Structured Innovation – Inventiveness as a methodology
A computer has invented! And it wasn’t just blindly following an algorithm. As I understand it, a computer called “Adam”* was programmed to carry out the entire scientific innovation process on its own. It formulated hypotheses. It designed and ran experiments. It analyzed the resulting data and then decided which experiments to run next. The computer incorporates artificial intelligence. This robotic system made a novel scientific discovery with virtually no human intellectual input (2009) and can utilize the scientific method.
Most of us who are serial inventors go through the innovation process so quickly, it seems like a single stroke of brilliance (I say with a modest tuck of my chin). But in fact, if we break down what is happening, there is a step-by-step process and this process has been studied for over 60 years.
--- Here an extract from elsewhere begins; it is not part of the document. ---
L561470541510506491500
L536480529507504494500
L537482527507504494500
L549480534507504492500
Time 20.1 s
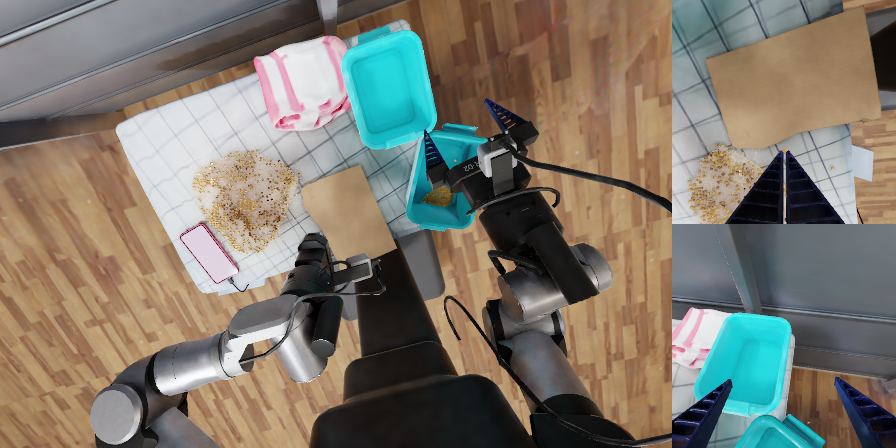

And if an inventive computer is not enough to blow our minds and excite our hearts, the NSF has a Cyber-Enabled Discovery and Innovation (CDI) initiative that intends to create revolutionary science and engineering research outcomes through computational thinking. It will generate and apply new knowledge and produce paradigm shifts.
We’ve been talking about innovation being structured for over a decade. There’s a methodology people can learn and a step-by-step process people can take. It has developed into an applied science. Now scientists are programming computers to do it, which means there is no more ignoring the fact that there is a teachable, manageable way to repeatedly innovate.
* Professor Ross King head of the Computational Biology Group at the University of Wales’ Department of Computer Science (Aberystwyth, UK) is a member of the Adam team. The inventive work was performed finding missing enzymes in metabolic pathways.